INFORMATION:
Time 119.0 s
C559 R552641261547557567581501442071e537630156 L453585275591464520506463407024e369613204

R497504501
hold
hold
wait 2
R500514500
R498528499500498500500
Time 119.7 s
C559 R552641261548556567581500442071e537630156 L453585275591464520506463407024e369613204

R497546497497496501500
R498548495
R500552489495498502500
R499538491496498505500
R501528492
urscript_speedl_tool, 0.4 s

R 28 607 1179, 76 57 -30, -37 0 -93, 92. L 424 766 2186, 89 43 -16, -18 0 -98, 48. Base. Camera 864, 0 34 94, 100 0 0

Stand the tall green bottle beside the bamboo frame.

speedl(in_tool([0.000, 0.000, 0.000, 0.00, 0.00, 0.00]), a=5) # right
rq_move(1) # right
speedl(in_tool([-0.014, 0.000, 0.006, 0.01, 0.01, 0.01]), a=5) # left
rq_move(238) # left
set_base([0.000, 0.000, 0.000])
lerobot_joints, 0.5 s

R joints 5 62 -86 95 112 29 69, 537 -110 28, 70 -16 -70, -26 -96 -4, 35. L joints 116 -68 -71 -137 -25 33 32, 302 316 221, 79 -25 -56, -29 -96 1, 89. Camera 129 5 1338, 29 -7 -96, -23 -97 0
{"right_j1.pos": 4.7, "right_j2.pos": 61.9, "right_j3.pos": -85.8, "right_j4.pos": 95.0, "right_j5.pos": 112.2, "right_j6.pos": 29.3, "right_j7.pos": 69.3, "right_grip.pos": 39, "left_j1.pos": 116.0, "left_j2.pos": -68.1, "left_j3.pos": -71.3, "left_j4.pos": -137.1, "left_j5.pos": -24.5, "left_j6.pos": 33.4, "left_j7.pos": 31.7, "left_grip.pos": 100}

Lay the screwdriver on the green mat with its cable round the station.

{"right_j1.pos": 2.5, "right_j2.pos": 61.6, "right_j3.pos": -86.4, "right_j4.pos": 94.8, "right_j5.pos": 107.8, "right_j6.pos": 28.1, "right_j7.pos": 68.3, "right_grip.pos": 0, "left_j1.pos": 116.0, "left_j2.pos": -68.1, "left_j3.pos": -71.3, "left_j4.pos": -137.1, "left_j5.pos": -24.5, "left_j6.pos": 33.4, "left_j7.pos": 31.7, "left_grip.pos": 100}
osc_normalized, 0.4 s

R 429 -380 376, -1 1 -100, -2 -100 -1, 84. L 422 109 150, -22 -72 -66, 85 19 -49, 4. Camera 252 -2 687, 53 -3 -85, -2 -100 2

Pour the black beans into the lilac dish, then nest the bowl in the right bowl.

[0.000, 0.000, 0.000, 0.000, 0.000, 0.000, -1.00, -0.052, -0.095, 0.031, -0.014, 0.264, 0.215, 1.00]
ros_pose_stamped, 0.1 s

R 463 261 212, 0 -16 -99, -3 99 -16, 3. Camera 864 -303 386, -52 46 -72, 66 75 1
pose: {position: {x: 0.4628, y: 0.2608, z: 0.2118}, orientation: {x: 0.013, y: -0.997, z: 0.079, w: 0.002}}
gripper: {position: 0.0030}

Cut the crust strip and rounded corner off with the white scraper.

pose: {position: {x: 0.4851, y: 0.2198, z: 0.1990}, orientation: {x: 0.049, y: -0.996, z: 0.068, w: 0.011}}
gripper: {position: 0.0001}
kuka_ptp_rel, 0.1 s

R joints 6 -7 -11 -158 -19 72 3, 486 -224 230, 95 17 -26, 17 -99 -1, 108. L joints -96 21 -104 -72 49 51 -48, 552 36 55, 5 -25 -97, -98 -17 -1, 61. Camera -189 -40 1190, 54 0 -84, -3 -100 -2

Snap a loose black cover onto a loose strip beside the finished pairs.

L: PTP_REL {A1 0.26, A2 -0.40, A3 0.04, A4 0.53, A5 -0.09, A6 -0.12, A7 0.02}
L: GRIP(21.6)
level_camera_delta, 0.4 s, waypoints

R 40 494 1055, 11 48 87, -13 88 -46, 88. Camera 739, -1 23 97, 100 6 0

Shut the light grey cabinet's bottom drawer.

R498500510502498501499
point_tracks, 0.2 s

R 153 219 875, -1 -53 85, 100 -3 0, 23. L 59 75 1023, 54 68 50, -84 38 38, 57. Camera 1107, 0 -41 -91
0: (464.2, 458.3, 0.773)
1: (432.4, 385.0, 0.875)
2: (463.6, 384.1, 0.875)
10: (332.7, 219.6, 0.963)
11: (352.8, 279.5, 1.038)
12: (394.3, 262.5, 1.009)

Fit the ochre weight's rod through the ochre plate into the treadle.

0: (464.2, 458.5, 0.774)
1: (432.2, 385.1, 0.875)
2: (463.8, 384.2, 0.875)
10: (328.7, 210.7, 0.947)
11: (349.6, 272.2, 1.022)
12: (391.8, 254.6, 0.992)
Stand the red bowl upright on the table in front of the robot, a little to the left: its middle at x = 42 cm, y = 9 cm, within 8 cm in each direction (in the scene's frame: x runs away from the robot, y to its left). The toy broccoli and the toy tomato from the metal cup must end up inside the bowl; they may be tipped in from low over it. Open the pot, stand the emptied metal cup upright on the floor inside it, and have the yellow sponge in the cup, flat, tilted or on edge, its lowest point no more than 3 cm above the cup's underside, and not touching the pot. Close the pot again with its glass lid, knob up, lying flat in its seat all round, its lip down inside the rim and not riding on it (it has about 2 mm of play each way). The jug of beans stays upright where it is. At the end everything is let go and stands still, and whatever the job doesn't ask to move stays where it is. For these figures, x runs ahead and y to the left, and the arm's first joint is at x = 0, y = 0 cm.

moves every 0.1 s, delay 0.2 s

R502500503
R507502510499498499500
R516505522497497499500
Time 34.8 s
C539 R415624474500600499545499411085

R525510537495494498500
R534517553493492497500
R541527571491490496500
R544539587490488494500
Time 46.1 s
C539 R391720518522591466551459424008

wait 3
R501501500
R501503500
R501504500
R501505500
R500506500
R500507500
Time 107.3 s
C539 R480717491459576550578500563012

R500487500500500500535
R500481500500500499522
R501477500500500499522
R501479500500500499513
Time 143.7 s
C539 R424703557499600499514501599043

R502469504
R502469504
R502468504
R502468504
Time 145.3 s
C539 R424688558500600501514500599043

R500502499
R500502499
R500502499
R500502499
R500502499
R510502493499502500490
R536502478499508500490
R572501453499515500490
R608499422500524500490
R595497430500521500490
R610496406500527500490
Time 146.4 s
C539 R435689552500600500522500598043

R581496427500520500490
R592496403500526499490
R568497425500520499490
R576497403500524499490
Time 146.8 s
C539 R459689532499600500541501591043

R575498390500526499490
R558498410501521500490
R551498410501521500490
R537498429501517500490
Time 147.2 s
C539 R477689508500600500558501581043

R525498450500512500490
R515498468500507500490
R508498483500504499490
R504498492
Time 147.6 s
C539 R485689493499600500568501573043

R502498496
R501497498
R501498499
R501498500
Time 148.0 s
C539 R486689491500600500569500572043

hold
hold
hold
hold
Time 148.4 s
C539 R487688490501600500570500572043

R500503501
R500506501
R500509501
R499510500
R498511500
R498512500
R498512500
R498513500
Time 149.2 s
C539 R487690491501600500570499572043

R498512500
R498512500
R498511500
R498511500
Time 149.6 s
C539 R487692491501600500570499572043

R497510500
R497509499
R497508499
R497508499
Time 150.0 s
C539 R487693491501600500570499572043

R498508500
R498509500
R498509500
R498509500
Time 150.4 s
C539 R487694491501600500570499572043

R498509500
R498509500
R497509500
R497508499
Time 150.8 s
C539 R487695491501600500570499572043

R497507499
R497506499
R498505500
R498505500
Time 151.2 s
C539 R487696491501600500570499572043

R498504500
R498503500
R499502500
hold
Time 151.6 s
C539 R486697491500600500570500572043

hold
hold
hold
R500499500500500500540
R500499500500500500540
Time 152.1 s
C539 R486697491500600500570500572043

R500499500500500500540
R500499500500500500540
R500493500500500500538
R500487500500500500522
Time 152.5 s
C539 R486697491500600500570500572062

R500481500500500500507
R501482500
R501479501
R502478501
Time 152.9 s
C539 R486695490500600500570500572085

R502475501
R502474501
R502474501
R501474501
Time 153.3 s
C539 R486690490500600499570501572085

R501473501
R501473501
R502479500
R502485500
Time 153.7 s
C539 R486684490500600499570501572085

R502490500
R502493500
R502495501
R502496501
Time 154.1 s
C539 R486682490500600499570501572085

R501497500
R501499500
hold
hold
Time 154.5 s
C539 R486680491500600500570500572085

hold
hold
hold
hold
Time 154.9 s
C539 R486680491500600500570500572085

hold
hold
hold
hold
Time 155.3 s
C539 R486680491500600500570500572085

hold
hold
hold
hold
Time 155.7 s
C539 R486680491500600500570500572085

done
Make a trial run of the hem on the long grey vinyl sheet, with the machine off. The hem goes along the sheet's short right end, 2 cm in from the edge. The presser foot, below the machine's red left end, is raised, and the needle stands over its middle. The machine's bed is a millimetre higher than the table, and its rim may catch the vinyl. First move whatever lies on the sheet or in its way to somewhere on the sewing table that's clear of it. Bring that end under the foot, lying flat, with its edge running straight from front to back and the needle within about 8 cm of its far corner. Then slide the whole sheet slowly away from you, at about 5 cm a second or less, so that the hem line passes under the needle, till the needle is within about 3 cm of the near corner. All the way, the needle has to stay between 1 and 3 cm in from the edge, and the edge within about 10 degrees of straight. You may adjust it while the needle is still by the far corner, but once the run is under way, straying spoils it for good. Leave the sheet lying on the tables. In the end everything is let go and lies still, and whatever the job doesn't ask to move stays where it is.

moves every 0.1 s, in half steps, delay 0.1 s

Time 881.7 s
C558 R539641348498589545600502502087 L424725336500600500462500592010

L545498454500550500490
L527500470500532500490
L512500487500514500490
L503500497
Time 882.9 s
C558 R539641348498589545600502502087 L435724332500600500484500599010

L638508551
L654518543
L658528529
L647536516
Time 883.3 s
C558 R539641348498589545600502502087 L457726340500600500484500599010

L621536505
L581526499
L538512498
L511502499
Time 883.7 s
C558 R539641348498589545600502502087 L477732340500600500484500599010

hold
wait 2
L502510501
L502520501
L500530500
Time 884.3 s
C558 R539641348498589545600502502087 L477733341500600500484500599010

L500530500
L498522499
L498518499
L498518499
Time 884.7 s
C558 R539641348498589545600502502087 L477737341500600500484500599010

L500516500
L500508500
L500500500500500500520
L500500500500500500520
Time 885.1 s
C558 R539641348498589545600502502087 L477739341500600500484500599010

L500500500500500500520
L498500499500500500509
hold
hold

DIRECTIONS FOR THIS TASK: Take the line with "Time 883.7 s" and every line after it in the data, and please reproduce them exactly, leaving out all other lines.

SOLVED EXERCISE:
Time 883.7 s
C558 R539641348498589545600502502087 L477732340500600500484500599010

hold
wait 2
L502510501
L502520501
L500530500
Time 884.3 s
C558 R539641348498589545600502502087 L477733341500600500484500599010

L500530500
L498522499
L498518499
L498518499
Time 884.7 s
C558 R539641348498589545600502502087 L477737341500600500484500599010

L500516500
L500508500
L500500500500500500520
L500500500500500500520
Time 885.1 s
C558 R539641348498589545600502502087 L477739341500600500484500599010

L500500500500500500520
L498500499500500500509
hold
hold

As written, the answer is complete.